You also want to make sure that your current technology can handle things like automation, online intake forms, or electronic charts. Having an outdated legacy system that can’t handle necessary tasks can waste unnecessary time and frustrate staff members.

Legacy systems can also cost healthcare offices more money over time. According to Bruce Johnson, CEO of healthcare supply chain management organization GHX, $5 billion is lost annually in the healthcare supply chain due to inefficiencies involved in legacy systems.

Upgrading systems to meet newer technology standards can simplify many processes staff deals with on a daily basis, like patient charting or intake forms, but it can also enhance the overall patient experience.

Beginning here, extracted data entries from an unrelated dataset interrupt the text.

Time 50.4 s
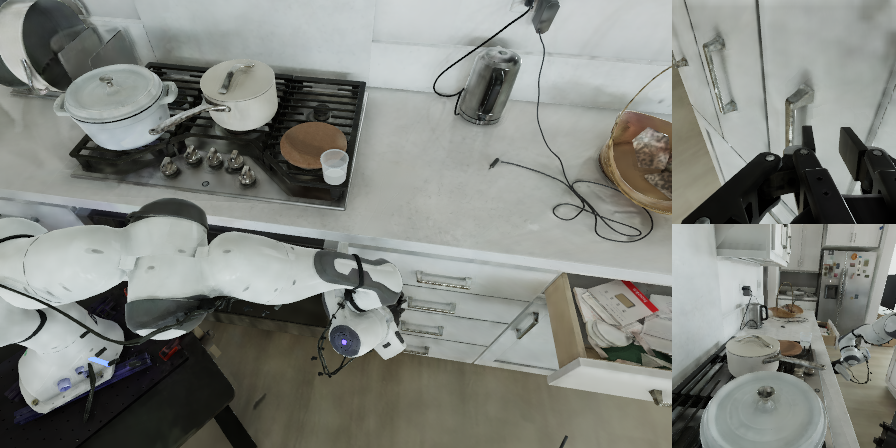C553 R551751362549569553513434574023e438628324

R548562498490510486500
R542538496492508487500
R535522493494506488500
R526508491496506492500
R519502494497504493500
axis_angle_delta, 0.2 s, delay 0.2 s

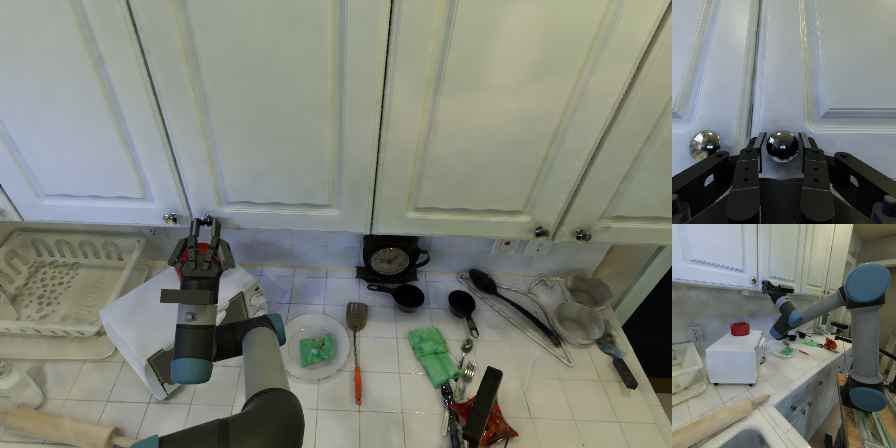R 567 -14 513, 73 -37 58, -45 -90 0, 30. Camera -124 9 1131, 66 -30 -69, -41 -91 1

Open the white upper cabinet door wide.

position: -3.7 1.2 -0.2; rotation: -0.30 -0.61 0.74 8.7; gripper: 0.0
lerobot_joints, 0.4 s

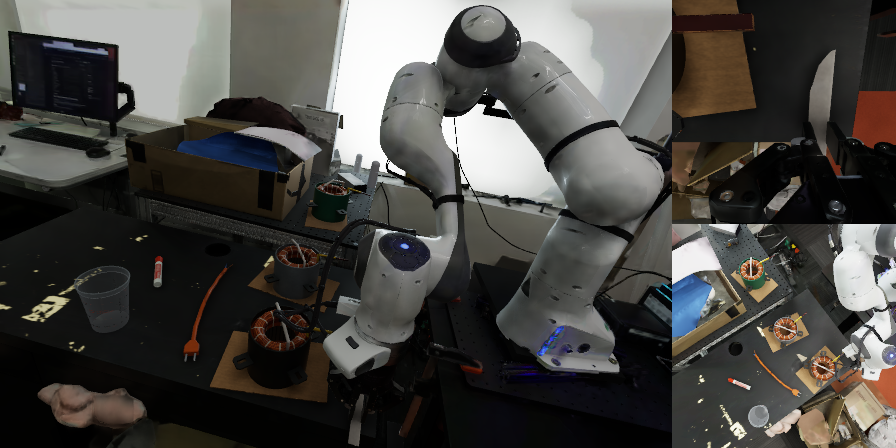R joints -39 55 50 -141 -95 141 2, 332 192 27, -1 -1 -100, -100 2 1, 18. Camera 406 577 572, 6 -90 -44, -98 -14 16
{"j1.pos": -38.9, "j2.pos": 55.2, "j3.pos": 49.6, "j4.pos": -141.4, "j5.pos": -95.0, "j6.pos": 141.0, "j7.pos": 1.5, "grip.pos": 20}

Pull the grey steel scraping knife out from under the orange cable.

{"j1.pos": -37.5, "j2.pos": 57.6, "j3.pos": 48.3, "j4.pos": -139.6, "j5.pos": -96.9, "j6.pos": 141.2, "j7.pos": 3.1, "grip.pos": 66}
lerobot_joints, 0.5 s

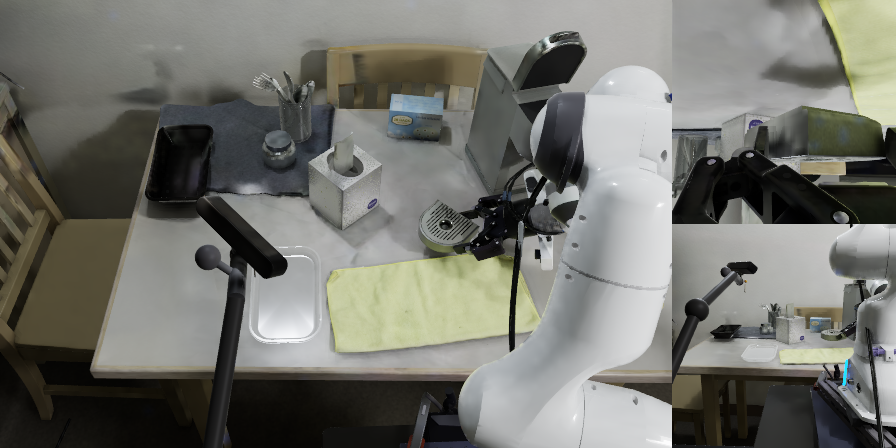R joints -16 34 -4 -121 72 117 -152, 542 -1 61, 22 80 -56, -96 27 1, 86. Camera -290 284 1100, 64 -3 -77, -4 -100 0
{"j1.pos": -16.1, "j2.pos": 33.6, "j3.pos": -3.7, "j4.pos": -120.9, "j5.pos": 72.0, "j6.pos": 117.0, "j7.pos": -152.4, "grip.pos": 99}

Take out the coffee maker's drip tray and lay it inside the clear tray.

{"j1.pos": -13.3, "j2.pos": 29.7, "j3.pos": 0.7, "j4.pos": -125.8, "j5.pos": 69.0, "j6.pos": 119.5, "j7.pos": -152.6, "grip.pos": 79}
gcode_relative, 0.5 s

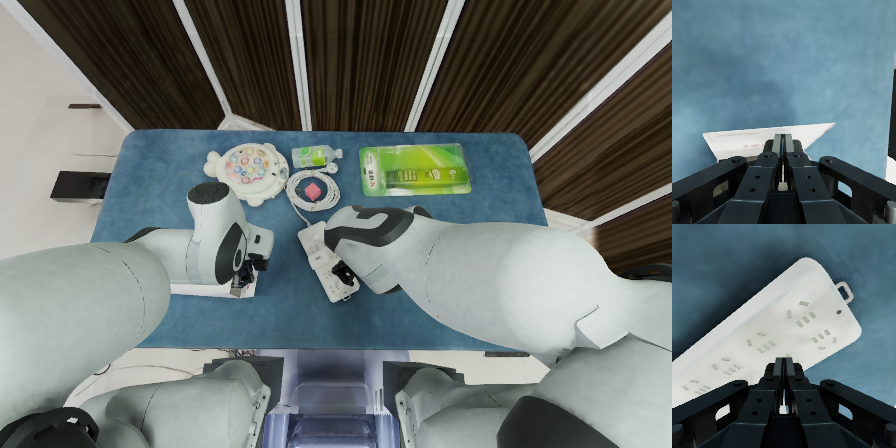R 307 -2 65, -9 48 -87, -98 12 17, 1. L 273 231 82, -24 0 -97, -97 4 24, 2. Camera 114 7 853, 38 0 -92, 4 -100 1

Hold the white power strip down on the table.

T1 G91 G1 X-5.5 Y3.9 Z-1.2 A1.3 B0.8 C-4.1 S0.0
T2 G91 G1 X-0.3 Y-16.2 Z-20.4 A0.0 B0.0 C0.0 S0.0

Less time spent handling paperwork means more time seeing patients, which means shorter wait times, less time spent in the office, and less hassle related to delayed paperwork.

Clarify Organizational Goals

Even if you had the newest technology and the best recognition program, your staff could still be unhappy if they don’t understand exactly how their job performance is being measured.

That’s why it’s essential for office management to help staff align with organizational goals as well as set goals for themselves for job performance. Leadership should take the time to clarify what those metrics are, however.

For example, if leadership believes that “high performance” means a high number of patients seen per day, but lower management or other office staff believe high performance to be less time spent in the office, those things may be in conflict.

Staff could assume that they’re living up to expectations and wonder why they’re not being recognized. Communicating expectations with staff can help them understand the metrics for success and, in turn, be more successful.

It’s also important for offices to hire staff members that align with organizational goals. While the hiring process can be stressful for understaffed offices, hiring someone just because they meet the minimum criteria won’t necessarily improve office morale.

HR should look for employees that will add benefit to the office and who fit the culture of the organization.

Interested in viewing our happy healthcare staff checklist? Download for free!

Final Thoughts

While keeping staff happy is not an exact science, there are things that can be done intentionally to keep spirits high. General appreciation and recognition is an excellent place to start, and remember that even something simple and inexpensive can go a long way.

As much as possible, healthcare offices should seek to simplify workflow processes with technology to minimize tedium. Tasks like collecting and filing intake forms, processing patient charts, and scheduling (both patient and staff scheduling) can all be done electronically to save time.

Even though many healthcare offices are understaffed and overworked, giving employees time off or finding ways to improve their work life balance can also boost job satisfaction and improve patient care. Because ultimately, whatever you do for your staff, you’re also doing for your patients.